This directory contains the complete code and assembled score matrices used in the experiments for Submodular Benchmark Selection (Smola, 2026).
release/
├── code/ # Python modules and experiment scripts (see code/README.md)
├── data/ # Score matrices and per-leaderboard sources (see data/README.md)
├── figures/ # Output: PDF figures (created on first run)
└── logs/ # Output: JSON/NPZ logs (created on first run)
The release is self-contained. From this directory:
# 1. (optional) regenerate per-dataset covariance estimates from the matrices
python code/estimate_covariance.py
# 2. main greedy CV experiments — Figures 2, 3, 4 (~30 min, dominated by Merged EM)
python code/eval_greedy_all.py
# 3. entropy vs. mutual information — Figures 5, 6, 7
python code/eval_entropy_vs_mi.py
# 4. eigenvalue spectrum — Figure 1
python code/plot_eigenspectrum.py
# 5. selection-order plots — Figures 9, 10, 11 (depends on 2)

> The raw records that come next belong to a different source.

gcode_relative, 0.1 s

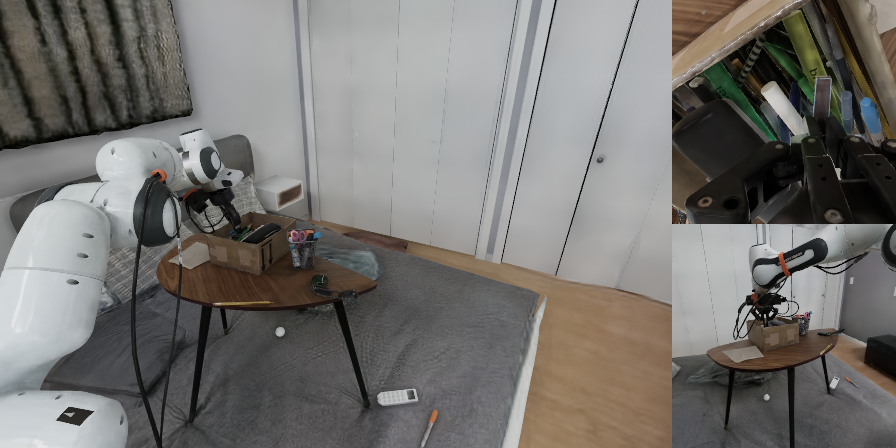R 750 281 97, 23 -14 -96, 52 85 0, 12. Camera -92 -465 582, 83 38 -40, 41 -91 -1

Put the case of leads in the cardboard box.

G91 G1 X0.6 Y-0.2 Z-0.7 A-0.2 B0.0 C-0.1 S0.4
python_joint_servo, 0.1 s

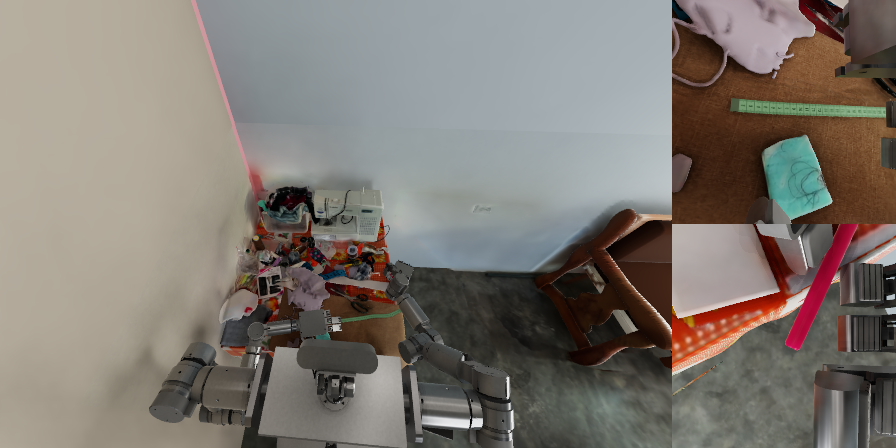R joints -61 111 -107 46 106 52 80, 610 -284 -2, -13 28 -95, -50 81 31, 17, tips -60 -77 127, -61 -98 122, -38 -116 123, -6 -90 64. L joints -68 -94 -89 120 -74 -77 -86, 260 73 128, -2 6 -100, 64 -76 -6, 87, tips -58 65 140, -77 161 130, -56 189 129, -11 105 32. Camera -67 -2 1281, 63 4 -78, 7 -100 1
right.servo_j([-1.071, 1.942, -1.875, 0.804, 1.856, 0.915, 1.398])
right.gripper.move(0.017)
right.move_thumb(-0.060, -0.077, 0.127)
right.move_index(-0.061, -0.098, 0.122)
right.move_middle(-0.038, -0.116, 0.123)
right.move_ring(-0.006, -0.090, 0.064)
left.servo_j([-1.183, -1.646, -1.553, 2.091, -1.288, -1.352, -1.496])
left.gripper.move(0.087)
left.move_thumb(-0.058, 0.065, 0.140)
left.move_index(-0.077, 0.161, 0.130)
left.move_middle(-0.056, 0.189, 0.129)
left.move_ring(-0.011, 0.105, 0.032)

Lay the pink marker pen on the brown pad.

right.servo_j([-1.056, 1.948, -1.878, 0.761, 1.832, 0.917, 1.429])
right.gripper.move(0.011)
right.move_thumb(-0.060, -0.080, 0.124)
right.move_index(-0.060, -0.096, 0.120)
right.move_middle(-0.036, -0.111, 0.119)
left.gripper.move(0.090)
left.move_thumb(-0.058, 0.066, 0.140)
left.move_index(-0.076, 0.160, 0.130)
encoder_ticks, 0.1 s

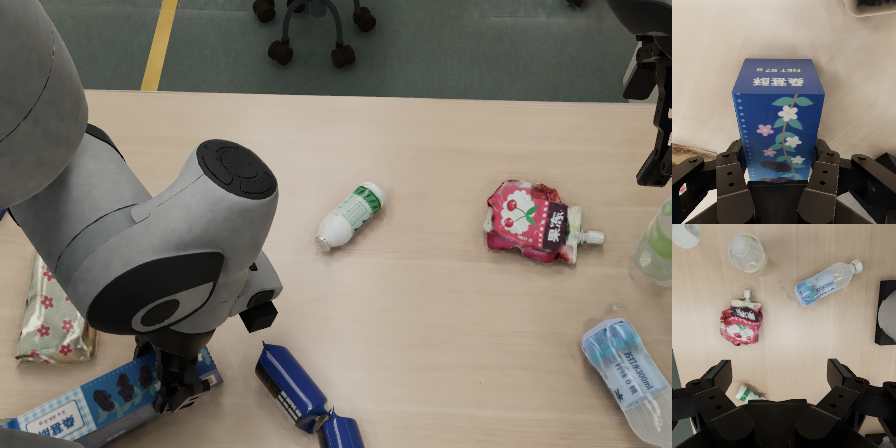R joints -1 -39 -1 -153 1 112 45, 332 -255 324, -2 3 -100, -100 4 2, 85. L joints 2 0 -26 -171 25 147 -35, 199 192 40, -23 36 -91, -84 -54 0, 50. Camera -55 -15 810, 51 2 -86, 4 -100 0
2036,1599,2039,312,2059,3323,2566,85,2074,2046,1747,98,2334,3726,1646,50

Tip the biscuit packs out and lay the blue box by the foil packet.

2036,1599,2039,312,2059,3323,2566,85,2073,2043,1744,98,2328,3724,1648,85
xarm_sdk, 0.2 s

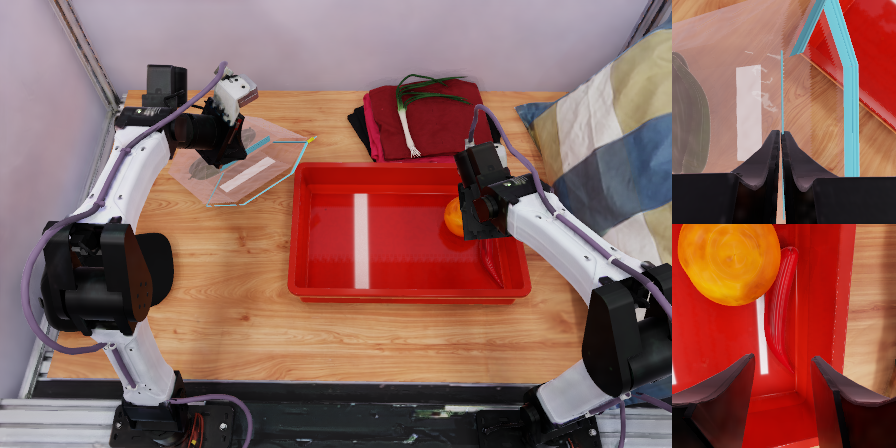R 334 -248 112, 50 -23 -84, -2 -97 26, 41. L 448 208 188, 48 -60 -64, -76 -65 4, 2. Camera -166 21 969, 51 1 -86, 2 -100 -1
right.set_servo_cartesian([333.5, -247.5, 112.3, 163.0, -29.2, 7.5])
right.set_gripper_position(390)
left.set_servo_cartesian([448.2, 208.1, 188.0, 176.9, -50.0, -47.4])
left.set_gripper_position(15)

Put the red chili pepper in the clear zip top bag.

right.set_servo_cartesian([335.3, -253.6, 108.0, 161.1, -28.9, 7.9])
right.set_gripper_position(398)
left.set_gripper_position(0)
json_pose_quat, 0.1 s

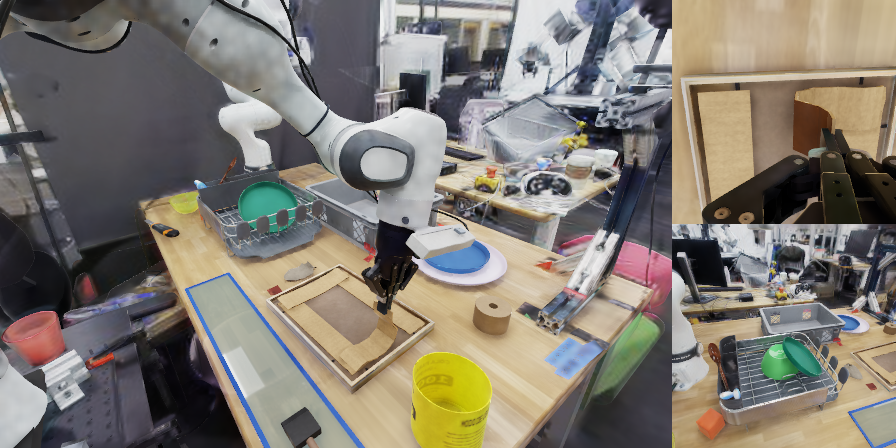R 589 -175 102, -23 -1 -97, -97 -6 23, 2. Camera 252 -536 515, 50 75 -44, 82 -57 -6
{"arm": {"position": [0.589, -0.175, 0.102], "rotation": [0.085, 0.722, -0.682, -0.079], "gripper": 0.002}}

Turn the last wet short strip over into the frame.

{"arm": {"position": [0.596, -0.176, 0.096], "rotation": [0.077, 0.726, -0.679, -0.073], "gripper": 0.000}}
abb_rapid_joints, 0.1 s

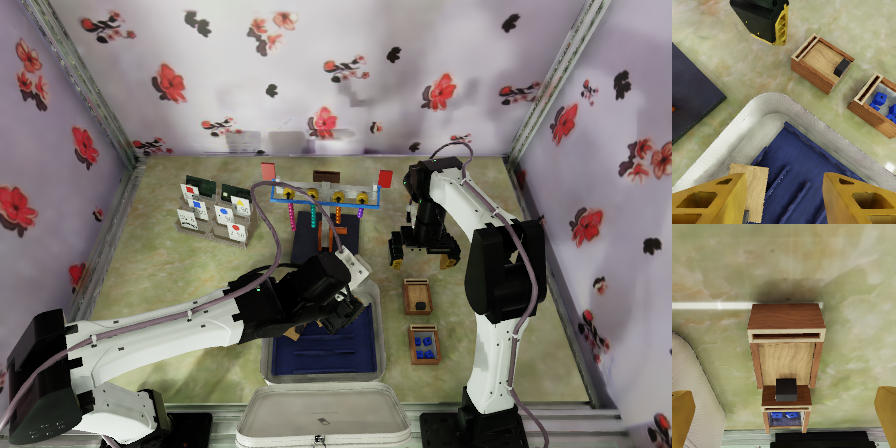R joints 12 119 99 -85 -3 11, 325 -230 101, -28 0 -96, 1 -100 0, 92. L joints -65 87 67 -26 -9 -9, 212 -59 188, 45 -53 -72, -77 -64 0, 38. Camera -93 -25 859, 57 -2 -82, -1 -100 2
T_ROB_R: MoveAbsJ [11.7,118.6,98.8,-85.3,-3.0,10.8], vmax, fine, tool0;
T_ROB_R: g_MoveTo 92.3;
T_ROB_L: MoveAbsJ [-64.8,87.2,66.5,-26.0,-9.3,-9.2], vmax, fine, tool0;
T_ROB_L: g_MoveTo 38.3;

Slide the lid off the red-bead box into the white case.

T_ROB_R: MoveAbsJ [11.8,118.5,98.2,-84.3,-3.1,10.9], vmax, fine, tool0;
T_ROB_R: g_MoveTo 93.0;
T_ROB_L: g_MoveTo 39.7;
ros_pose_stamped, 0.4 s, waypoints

python code/plot_selection_order.py
python code/plot_mi_selection_all.py
# 6. normality diagnostics — Figure 12
python code/run_normality.py
# 7. appendix experiments
python code/eval_benchpress.py # Figures 13, 14
python code/eval_tabimpute.py # Figure 15 (requires GPU + tabimpute pkg)
python code/eval_logit.py # Figures 16-18All scripts are invoked from the release root and resolve paths through
code/path_config.py, so they also work when invoked from another directory.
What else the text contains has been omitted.